“Il Misantropo”: meglio soli o male accompagnati? di Simona Bisconti

Foto di Manuela Giusto

Far parte della società, appartenere a un gruppo, sentirsi accettati e partecipi, ha certamente un prezzo nella vita dell’individuo, che spesso e a volte mal volentieri deve scendere a compromessi con le proprie inclinazioni, le proprie credenze e i propri desideri. È successo a tutti di doversi piegare prima o poi a delle frasi di circostanza o di dover celare il proprio pensiero per non incorrere nel peggiore di tutti i mali, dai tempi della sopravvivenza preistorica alla moderna ossessione di essere visti e cliccati: l’emarginazione.

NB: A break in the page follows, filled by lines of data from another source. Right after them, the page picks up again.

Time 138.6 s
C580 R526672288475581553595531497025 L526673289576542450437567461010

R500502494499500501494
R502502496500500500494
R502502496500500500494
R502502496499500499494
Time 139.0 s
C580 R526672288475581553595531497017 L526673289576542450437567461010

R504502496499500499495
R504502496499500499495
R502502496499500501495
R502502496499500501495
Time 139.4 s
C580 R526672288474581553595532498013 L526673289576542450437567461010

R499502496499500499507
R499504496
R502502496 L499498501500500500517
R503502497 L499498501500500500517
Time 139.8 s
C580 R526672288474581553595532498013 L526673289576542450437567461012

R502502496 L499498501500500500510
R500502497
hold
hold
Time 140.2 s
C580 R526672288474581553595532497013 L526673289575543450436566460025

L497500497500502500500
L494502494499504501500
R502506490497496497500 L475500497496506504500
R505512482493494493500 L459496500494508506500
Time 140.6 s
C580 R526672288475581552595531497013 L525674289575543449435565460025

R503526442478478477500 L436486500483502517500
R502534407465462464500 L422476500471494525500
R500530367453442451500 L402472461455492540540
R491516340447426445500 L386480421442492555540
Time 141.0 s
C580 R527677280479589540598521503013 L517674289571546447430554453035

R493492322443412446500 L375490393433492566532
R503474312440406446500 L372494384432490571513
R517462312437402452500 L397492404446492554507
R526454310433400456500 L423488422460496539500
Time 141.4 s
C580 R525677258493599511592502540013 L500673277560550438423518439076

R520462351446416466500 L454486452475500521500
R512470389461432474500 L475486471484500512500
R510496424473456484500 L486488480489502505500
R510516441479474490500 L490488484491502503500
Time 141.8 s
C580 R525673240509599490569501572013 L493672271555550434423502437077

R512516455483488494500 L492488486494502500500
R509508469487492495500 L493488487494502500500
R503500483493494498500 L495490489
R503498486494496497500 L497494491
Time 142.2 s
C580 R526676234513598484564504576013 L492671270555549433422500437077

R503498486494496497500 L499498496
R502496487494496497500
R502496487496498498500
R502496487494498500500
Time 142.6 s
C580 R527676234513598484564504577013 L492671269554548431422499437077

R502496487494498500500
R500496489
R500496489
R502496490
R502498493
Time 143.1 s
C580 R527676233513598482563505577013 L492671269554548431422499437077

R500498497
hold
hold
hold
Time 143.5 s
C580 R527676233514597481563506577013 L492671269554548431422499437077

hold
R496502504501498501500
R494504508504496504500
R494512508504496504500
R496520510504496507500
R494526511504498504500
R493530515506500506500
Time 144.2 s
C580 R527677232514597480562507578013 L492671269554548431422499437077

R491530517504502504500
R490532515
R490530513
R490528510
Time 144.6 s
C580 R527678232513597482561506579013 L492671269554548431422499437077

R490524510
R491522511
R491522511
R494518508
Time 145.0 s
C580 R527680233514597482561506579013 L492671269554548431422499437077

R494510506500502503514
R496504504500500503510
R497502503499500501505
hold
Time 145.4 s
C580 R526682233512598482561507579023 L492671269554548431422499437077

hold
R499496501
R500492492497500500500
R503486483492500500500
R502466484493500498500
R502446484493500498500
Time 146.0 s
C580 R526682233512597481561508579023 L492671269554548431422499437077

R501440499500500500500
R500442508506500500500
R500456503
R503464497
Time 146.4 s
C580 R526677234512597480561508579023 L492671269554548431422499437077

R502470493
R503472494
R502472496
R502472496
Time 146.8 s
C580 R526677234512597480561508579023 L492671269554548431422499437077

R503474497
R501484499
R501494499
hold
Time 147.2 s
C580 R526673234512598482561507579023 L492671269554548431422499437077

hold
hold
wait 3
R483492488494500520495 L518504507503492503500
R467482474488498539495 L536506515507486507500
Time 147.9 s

Lo sapeva bene Molière, che dopo la censura di due sue precedenti opere (e l’abbandono della moglie) scrive questa commedia per puntare il dito e ridicolizzare le convinzioni e le ipocrisie della società, fino a condannare anche le debolezze innocenti e i necessari galatei del convivere. Questo è un testo che nonostante risalga al 1600 si presta incredibilmente bene a essere attualizzato per il nostro XXI secolo. La versione in scena a San Pietro in Vincoli, all’interno della rassegna Re-Play Estate di Fertili Terreni, è un adattamento in cui la società contemporanea può direttamente riconoscersi, per codici comunicativi, modalità di interazione e convenzioni condivise. Con il consueto lavoro attento e meticoloso di studio e rielaborazione dell’opera, Marco Lorenzi, regista che ne ha curato traduzione e adattamento, parte dalla difficoltà di incontrare l’altro e di mostrare veramente se stessi, nonostante la necessità di farlo. Forse per questo una parte della scena è seminascosta da un velo e in un gioco di controcampo e doppio riferimento viene svelato il retroscena, ovvero le specchiere dei camerini dei singoli personaggi, davanti alle quali ognuno di essi è messo a confronto con se stesso e prepara il maquillage con cui interpretare il ruolo (in società).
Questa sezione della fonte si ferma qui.